A Post-Iyengar Reimagining of Alignment in Asana

For the last several years I’ve been pondering the derivation and evolution of the term “alignment” as it relates to yoga asana. My interest correlates directly to the increasing number of repetitive strain injuries my private clients, many of them long-term practitioners, have been presenting with. It is no longer a secret how many teachers have had to undergo hip repair and replacement surgery as a result of their asana practice.

Historically, the conversation about yoga alignment, at least in the United States, can be traced back to 1956 when  BKS Iyengar first visited Ann Arbor, Michigan to deliver several lecture-demonstrations. Ten years later, Iyengar released his perennial classic “Light on Yoga,” a work that was clearly influenced by his original teacher, T. Krishnamacharya’s “Yoga Makaranda,” which was published in 1934 . Ironically, by the mid-sixties Krishnamacharya himself was no longer hewing to the prescriptive rules he had laid out in the Makaranda. In fact, Krishnamacharya’s mature teaching methodology represented an almost complete reversal of his rigid alignment directives when he declared: “the very essence of yoga is that it must be adapted to the individual, not the other way around.”

For the past 62 years in America, one system of asana training – Iyengar’s – has held a virtual monopoly on the conversation about what constitutes correct alignment in asana.

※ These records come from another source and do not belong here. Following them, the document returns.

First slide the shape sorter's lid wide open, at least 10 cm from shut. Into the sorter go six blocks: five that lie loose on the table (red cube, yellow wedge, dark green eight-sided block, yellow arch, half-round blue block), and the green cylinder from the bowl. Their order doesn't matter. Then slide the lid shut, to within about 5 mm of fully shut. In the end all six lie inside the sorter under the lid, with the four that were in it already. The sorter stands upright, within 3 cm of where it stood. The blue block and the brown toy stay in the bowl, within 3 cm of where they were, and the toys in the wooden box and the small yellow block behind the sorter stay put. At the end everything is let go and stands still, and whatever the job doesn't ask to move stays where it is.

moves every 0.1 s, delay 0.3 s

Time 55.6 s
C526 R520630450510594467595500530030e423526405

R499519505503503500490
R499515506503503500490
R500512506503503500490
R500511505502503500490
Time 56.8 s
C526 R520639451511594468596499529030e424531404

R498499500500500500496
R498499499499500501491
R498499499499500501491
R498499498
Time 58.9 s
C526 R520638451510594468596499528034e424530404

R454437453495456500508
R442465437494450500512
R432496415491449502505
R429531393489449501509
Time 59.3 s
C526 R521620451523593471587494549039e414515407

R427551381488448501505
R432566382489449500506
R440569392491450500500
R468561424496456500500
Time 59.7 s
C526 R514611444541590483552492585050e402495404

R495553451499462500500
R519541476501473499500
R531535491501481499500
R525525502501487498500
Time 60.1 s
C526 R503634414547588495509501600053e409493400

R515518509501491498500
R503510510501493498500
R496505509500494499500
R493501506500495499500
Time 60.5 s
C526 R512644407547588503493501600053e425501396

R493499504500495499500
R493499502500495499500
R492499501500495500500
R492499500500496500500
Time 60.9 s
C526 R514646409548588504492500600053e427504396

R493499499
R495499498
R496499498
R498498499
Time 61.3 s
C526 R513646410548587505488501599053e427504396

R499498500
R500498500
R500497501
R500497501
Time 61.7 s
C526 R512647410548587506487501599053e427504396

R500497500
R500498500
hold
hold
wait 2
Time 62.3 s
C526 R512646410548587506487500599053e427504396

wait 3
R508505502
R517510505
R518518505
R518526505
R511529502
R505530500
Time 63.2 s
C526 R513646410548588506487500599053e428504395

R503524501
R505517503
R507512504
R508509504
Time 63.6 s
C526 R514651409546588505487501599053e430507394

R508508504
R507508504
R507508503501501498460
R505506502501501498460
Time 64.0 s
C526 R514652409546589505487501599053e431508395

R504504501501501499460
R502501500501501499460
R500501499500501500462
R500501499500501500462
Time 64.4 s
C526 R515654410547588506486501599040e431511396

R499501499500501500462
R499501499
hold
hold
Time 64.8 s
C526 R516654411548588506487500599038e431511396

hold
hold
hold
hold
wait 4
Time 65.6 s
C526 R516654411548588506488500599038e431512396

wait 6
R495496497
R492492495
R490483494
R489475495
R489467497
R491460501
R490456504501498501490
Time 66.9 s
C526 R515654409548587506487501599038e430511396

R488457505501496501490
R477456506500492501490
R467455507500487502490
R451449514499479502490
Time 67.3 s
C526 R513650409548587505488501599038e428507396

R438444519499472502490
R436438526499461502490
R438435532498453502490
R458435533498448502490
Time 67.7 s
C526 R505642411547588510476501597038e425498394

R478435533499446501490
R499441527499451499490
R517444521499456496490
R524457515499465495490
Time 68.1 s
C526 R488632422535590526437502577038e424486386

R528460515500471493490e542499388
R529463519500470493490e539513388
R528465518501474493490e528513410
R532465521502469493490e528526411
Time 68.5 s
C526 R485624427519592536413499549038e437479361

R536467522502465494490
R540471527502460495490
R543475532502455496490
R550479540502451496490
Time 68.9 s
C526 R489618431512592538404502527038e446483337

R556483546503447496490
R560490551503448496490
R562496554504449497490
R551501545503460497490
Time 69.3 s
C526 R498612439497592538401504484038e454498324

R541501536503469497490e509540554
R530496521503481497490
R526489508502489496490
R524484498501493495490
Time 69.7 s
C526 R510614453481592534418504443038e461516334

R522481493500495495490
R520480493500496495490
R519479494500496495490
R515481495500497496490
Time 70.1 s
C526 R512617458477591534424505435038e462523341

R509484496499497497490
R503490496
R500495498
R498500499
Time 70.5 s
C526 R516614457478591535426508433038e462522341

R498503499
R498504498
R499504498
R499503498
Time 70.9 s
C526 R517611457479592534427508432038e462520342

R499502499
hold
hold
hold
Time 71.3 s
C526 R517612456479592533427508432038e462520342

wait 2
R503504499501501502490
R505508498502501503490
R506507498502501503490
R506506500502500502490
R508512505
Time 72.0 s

In my view, the time is ripe for questioning the assumption that Iyengar’s idealized, geometrical alignment directives are the ultimate goal in yoga asana. If there are no straight lines in the body, why are we always trying to “square our pelvis,” or  “place our feet in parallel?”

What is needed is an anatomically-informed definition of alignment from which healthy asana cueing language can be derived.  This is core of what I’ll be teaching Sunday May 20 when I return to Yoga Yoga in Austin, Texas for a full-day immersion called “Reimagining Alignment.”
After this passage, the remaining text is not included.